A lot of this depends on what exactly your application is doing with or expecting from the missing fields, but in general I would prefer b as it saves a bit of space (on disk and when in ram) in a document to omit a field as opposed to setting it to null. Some kind of helper function, like a getOrElse, should make dealing with missing values easy (or at least reduce it to the null case). The following small example in the shell shows off ways to query missing and null field values:
> db.test.drop()
> db.test.insert({ "a" : null })
> db.test.insert({ })
// find just missing field values
> db.test.find({ "a" : { "$exists" : false } })

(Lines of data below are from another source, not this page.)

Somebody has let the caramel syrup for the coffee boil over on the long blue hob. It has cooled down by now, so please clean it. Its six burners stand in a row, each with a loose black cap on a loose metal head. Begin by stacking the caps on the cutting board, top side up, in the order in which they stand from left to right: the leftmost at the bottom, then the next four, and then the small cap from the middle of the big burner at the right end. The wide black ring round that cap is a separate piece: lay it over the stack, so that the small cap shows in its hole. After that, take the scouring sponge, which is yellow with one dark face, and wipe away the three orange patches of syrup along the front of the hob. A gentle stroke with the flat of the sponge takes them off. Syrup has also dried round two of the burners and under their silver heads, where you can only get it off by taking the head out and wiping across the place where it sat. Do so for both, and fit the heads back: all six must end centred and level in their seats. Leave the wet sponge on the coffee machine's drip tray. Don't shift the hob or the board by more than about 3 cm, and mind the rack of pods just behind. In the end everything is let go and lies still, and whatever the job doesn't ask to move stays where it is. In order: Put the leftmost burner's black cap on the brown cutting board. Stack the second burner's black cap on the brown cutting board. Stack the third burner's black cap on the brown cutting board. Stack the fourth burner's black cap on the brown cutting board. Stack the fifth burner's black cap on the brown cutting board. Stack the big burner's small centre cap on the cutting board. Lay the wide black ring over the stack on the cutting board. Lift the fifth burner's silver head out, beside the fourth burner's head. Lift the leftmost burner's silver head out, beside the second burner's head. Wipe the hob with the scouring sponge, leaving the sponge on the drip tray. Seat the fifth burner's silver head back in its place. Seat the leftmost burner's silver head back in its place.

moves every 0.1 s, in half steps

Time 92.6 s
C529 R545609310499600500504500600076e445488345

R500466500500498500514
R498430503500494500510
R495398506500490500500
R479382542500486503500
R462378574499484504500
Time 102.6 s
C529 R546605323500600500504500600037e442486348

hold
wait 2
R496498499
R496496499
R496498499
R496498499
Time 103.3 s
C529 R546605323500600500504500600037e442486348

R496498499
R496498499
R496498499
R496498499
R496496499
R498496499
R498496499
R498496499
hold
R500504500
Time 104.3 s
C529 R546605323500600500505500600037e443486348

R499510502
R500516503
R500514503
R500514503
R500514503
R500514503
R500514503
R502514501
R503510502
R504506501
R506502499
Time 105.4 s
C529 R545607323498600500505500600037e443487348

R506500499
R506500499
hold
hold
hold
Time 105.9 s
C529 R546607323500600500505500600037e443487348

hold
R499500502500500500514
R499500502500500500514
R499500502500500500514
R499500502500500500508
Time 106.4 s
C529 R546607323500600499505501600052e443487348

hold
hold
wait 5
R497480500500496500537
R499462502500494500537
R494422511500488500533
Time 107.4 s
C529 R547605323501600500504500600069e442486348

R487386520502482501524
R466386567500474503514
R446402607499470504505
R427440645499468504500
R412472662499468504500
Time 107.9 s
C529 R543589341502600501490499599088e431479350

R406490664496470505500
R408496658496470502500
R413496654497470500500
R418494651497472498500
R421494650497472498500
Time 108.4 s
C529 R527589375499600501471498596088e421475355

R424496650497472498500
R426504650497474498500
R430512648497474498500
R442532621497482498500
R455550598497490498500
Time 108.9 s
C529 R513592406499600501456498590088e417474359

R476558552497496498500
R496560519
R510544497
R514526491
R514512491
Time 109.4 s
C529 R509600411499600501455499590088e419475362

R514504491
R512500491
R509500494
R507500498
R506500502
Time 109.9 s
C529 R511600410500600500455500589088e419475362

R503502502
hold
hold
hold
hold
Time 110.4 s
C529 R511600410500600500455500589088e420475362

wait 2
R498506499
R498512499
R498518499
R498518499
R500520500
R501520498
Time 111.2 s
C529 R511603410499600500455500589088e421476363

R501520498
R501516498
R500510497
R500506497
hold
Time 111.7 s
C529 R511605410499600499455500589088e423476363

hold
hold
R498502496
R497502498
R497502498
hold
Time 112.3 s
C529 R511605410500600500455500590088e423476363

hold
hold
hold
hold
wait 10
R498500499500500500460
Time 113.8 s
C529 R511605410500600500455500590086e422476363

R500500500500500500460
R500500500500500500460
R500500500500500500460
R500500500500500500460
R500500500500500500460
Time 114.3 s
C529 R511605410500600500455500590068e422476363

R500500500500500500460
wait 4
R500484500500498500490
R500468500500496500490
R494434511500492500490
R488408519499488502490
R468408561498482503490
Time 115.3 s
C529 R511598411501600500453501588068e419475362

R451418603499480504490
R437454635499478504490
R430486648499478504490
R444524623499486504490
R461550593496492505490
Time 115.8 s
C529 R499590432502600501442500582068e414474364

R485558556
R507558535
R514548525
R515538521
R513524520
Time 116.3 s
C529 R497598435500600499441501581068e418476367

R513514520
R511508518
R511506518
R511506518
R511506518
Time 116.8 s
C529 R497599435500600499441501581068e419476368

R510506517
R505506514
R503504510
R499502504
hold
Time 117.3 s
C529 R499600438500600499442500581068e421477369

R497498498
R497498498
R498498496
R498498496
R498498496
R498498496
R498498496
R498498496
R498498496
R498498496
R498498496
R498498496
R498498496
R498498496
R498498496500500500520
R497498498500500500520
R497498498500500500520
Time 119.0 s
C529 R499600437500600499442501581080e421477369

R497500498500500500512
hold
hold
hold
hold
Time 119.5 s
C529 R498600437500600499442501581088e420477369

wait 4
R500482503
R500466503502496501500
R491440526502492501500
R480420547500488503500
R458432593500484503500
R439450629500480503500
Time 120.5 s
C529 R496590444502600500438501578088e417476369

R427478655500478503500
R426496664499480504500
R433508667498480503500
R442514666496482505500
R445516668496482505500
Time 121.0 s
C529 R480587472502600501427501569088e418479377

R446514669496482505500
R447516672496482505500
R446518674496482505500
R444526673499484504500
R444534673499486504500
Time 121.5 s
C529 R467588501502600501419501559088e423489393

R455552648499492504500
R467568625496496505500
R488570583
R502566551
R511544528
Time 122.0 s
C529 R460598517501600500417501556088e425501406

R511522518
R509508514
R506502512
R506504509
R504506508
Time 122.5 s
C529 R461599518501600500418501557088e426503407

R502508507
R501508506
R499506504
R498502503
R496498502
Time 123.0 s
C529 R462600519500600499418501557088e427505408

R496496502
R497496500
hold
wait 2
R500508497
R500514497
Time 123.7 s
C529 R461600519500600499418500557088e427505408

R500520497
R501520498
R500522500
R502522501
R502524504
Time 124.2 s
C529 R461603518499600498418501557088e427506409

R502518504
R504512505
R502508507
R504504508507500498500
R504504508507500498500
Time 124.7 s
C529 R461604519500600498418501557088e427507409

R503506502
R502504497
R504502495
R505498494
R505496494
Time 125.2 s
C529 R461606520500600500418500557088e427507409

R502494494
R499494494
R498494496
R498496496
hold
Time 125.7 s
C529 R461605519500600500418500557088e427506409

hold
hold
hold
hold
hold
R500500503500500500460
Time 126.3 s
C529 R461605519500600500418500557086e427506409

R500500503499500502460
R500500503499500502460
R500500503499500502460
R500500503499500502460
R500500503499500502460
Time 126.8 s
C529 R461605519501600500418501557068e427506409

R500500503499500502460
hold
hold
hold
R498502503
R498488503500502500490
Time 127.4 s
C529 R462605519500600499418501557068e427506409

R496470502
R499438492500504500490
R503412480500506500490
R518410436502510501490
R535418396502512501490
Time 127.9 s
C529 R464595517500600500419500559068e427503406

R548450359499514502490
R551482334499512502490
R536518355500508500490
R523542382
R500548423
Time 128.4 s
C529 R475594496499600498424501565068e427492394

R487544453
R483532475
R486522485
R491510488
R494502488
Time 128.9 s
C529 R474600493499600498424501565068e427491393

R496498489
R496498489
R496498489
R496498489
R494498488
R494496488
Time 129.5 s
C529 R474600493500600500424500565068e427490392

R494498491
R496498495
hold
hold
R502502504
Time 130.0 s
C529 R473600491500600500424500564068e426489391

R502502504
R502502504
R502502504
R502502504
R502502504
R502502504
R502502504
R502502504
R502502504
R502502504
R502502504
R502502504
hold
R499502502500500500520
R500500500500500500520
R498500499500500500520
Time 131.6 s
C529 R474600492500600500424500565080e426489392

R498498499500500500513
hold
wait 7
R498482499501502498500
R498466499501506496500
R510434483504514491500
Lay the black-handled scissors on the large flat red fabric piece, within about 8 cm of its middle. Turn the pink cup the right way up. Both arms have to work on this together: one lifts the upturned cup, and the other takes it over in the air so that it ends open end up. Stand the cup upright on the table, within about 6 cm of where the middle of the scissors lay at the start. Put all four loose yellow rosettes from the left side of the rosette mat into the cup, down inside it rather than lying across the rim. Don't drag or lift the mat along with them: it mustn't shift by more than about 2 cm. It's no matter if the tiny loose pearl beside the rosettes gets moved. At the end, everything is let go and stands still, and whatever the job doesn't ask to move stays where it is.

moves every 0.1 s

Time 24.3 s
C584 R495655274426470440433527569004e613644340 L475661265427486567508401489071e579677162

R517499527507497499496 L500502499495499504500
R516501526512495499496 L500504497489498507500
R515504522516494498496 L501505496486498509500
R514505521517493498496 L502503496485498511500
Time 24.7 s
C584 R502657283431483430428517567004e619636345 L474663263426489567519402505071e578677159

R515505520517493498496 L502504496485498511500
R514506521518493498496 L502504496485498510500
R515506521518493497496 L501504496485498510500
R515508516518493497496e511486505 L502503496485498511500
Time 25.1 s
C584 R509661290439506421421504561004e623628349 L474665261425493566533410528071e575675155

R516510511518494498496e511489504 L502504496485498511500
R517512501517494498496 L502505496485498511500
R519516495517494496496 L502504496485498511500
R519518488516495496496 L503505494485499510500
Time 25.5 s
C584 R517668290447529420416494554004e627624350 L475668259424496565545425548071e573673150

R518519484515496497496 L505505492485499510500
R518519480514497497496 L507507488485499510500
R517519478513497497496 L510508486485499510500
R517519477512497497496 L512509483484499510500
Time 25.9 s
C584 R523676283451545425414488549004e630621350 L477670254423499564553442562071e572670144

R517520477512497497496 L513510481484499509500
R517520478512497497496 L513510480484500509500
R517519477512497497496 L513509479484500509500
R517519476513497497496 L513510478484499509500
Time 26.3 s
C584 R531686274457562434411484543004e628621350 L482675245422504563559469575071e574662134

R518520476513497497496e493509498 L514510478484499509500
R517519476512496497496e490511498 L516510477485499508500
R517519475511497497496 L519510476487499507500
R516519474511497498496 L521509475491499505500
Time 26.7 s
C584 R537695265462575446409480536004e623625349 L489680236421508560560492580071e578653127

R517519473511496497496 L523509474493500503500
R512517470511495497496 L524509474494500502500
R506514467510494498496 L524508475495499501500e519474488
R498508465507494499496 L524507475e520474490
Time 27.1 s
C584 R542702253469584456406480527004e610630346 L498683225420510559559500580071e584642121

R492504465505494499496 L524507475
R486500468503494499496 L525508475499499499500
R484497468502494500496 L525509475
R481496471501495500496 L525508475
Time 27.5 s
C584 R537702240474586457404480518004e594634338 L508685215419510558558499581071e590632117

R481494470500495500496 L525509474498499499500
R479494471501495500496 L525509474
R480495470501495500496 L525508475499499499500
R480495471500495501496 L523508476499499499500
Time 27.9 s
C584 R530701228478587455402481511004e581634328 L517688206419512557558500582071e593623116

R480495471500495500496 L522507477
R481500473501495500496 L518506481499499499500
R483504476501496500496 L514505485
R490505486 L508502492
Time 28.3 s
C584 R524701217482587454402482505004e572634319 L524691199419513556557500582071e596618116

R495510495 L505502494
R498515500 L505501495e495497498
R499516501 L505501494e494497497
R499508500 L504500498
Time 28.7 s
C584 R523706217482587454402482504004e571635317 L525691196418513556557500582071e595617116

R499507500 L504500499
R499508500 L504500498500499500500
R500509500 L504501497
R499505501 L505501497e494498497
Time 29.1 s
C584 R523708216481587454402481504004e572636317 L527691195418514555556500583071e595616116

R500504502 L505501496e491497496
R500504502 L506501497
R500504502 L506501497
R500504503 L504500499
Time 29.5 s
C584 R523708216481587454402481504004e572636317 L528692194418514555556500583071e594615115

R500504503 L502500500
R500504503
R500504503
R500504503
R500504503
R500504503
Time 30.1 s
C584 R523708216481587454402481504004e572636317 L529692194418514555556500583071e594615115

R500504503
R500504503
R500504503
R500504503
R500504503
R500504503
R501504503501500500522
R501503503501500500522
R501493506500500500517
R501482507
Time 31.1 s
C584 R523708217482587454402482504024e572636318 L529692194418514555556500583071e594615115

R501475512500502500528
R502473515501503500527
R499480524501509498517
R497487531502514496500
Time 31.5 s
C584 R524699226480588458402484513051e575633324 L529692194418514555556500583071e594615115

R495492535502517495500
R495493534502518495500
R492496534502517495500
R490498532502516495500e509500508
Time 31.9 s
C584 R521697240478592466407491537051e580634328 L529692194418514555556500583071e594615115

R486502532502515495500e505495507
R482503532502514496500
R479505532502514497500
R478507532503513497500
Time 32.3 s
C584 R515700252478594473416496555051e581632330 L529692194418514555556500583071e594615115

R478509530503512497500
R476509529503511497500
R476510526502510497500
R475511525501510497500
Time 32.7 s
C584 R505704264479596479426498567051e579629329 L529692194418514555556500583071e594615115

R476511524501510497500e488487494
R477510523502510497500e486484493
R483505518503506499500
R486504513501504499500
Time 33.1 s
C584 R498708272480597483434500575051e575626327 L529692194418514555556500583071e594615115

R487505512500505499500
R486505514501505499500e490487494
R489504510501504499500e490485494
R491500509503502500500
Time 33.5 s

{ "_id" : ObjectId("...") }
// find just not missing field values
> db.test.find({ "a" : { "$exists" : true } })
{ "_id" : ObjectId("..."), "a" : null }
// find missing or null field values - a bit tricky!
> db.test.find({ "a" : null })
{ "_id" : ObjectId("..."), "a" : null }
{ "_id" : ObjectId("...") }
// find values that are not missing and not null - inefficient because of $ne
> db.test.find({ "a" : { "$ne" : null } })
// no results
If you are planning on using a
sparse index, make sure you read the docs carefully as, in MongoDB 2.6, a sparse index won't be chosen when it could return incomplete results. For example,
> db.test.find({ "a" : null })
would return 1 result if it used a sparse index on a because there would not be an index entry for the document missing an a field. MongoDB >= 2.6 will not use a sparse index on a unless the sparse index is explicitly hinted:
> db.test.ensureIndex({ "a" : 1 }, { "sparse" : true })
> db.test.count({ "a" : null }) // does not use index
2
> db.test.count({ "a" : null }).hint({ "a" : 1 }) // forced to use index
1
Hopefully this is helpful in guiding you on what to do with missing/null fields. Feel free to follow up with further questions.
-Will